Port Authority The Port Authority of New York and New Jersey leased the Idlewild property from the City of New York in 1947 and maintains this lease today. The first flight from Idlewild was on July 1, 1948; the opening ceremony was attended by then U.S. President Harry S. Truman. The Port Authority canceled foreign airlines' permits to use LaGuardia, forcing them to move to Idlewild during the next couple of years. Idlewild opened with six runways and a seventh under construction. The Port of New York Authority originally planned a single 55-gate terminal, but the major airlines did not agree with this plan, arguing that the terminal would be far too small for future traffic. Architect Wallace Harrison then designed a plan for each major airline at the airport to be given its own space to develop its own terminal. This scheme made construction more practical, made terminals more navigable, and introduced incentives for airlines to compete with each other for the best design. The revised plan met airline approval in 1955, with seven terminals initially planned. Five terminals were for individual airlines, one was for three airlines, and one was for international arrivals.
The airport had to be modified in the late 1960s to accommodate the Boeing 747's weight. The International Arrivals Building, or IAB, was the first new terminal at the airport, opening in December 1957. The building was designed by Skidmore, Owings and Merrill. The terminal stretched nearly 2,300 feet and was parallel to runway 7R. The terminal had "finger" piers at right-angles to the main building allowing more aircraft to park, an innovation at the time. The building was expanded in 1970 to accommodate jetways. However, by the 1990s the overcrowded building was showing its age and it did not provide adequate space for security checkpoints. It was demolished in 2000 and replaced with Terminal 4.

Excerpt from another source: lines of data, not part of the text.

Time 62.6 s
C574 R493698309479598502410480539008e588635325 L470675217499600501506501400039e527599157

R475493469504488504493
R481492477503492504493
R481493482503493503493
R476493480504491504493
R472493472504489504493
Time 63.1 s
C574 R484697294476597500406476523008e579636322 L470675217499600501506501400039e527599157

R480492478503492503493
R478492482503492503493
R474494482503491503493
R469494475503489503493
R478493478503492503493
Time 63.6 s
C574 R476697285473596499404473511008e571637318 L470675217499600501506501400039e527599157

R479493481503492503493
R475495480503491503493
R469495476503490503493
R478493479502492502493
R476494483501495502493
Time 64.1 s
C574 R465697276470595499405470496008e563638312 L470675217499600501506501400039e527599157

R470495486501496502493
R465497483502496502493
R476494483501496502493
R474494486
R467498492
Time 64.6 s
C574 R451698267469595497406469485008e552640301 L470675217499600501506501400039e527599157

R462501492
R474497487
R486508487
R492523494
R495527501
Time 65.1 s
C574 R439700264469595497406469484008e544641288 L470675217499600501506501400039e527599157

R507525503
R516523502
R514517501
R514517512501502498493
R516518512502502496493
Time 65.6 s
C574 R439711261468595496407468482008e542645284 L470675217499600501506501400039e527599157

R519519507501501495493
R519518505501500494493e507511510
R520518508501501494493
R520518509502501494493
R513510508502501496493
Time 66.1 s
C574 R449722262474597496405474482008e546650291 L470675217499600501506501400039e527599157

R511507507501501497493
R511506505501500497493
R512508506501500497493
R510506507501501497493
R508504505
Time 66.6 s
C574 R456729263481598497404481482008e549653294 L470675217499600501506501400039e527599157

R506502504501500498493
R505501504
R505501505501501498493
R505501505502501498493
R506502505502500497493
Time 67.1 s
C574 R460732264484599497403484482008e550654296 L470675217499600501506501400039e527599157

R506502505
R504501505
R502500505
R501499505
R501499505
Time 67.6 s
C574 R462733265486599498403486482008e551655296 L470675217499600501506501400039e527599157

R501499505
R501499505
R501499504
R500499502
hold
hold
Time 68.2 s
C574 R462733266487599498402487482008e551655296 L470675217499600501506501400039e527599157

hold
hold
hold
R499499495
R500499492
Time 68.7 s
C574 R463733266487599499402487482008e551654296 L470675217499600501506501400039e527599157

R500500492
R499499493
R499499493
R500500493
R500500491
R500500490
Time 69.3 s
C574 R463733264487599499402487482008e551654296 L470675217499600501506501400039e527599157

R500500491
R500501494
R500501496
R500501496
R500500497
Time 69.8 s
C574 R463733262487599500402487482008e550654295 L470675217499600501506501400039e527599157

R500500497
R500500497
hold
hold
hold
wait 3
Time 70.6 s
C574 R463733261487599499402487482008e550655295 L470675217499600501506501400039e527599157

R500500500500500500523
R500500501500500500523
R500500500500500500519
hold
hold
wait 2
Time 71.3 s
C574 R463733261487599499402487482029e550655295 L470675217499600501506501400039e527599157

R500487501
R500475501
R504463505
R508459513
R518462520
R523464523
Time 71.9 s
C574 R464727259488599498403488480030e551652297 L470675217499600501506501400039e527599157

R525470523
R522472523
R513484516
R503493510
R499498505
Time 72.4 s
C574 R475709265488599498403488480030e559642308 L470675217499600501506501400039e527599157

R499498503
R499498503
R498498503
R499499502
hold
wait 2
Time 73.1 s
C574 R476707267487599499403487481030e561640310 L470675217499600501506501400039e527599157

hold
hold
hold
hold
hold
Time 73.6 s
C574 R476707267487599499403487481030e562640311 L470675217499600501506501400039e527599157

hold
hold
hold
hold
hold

AirTrain Construction of the AirTrain JFK rapid-transit system began in 1998, after decades of planning for a direct rail link to the airport. Although the system was originally scheduled to open in 2002, it opened on December 17, 2003 after delays caused by construction and a fatal crash. The rail network links each airport terminal to the New York City Subway and the Long Island Rail Road at Howard Beach and Jamaica. As Terminal 4 was built during the construction of the AirTrain, the AirTrain station was built inside the terminal building. Other AirTrain stations are built across from terminal buildings. Delta Air Lines has also moved much of its operations to T4, as it expands operations beyond T2, with T3 now closed. Concourse A serves as the stopping location for Asian and some European airlines, whereas Concourse B is made up of Delta flights, and a number of Asian and some European airlines.